Technical Documentation
An astronomical calendar with lunar phases, solar and lunar eclipses, hemisphere awareness, timezone support, and Zmanim — built from scratch in vanilla JavaScript
This calendar started out as a table in Microsoft Word — initially created as a more aesthetically pleasing option than the printable calendars available online. Moon phase symbols came next. Having to retype the calendar every month, the decision was made to turn it into a dynamic website. What followed was a years-long process of layering in precision: date navigation, hemispheres, eclipses, timezones, Zmanim. Each feature integrated into the existing architecture rather than bolted on.
The calendar renders moon phases, lunar and solar eclipses, hemisphere-aware iconography, full timezone support with UTC conversion, Dawn and Midnight Zmanim via the Hebcal library, and an interactive legend. All phase and eclipse data is calculated using Don Cross's Astronomy Engine, chosen specifically for the accuracy of its mathematics.
The moon has been pulling human attention for hundreds of thousands of years. Every culture has tracked it, named it, built calendars and rituals around it. What draws me to it isn't religion or photography — it's that same instinct I have with everything: when something is complex and beautiful, I want to bring it close enough to touch. The technology now exists to know exactly what the moon is doing at any moment. This calendar is a way of making that relationship tangible — turning something vast and ancient into something you can check over your morning coffee.

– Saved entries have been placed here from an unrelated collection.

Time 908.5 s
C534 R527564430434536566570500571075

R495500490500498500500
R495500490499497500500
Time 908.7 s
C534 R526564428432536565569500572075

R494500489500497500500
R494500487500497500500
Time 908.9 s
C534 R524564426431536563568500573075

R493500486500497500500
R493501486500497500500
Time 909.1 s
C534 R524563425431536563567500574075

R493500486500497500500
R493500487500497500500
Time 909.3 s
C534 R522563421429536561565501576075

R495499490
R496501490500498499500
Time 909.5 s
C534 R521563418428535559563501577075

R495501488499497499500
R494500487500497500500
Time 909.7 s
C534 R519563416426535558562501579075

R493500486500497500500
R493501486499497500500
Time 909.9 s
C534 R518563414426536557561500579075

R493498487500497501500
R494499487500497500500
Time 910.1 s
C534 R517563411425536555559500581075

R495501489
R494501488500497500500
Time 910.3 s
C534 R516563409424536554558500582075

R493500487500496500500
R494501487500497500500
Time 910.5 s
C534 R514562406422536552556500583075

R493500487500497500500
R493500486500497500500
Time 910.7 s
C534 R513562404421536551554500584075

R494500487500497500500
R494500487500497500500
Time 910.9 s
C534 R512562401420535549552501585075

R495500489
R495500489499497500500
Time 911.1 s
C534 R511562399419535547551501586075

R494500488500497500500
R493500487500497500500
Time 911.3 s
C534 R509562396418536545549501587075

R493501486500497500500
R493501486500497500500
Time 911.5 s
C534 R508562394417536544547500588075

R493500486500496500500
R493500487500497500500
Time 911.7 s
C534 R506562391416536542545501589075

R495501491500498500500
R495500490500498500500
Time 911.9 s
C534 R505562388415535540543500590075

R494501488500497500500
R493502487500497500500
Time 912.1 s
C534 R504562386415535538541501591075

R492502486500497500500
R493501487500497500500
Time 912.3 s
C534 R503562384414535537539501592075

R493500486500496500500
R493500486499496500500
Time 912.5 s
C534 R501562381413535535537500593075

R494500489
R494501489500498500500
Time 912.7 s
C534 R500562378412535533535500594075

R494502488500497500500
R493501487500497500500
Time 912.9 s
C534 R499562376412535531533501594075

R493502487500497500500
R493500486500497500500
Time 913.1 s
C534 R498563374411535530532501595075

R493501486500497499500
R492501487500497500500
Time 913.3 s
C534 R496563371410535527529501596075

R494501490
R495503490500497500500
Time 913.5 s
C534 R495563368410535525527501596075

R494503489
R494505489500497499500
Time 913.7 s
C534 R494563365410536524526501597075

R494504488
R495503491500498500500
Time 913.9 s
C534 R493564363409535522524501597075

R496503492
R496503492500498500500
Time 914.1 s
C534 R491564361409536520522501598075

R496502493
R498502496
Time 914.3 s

The calendar is built entirely in vanilla JavaScript — no framework, no build step, no bundler. The decision to avoid dependencies was deliberate: the Astronomy Engine and Hebcal libraries are the two exceptions, both chosen for domain-specific accuracy rather than convenience.
Astronomical calculations are performed client-side on each render. Phase and eclipse data for the visible month is computed in a single pass using the Astronomy Engine, which provides the mathematical precision required for reliable eclipse detection. Zmanim calculations are layered on top via Hebcal, using the observer's geolocation when available.
The SVG icon system was built by hand: each moon phase symbol started as a Unicode character, was traced and refined into a clean SVG path, and then tuned for visual consistency across the full phase cycle. Hemisphere-awareness required a separate set of orientations for southern-hemisphere rendering, where the crescent and gibbous phases appear mirrored.
| Language | Vanilla JavaScript — no framework, no build step |
| Astronomical calculations | Astronomy Engine by Don Cross |
| Zmanim calculations | Hebcal Core (Zmanim class) |
| Icons | Unicode characters converted to hand-authored SVGs |
| Styling | Hand-authored CSS using the Musical Interval Typography System |
| Hosting | Static site, served via PHP host |
The calendar was conceived as something beautiful before it was conceived as something functional. The original Word table prioritized aesthetics — readable type, clean grid, considered spacing — and that priority carried through every subsequent version. The SVG icons were aligned to the pixel not because it was required but because misalignment was noticeable and unacceptable.
The same Musical Interval Typography System that governs bachtogauss.com governs the calendar's layout — the same ratio, the same note variables, the same two media queries. The calendar is not a separate design artifact; it is part of the same document.
A native app version of the calendar extends this work to mobile, preserving the same calculation engine and visual language in an application context.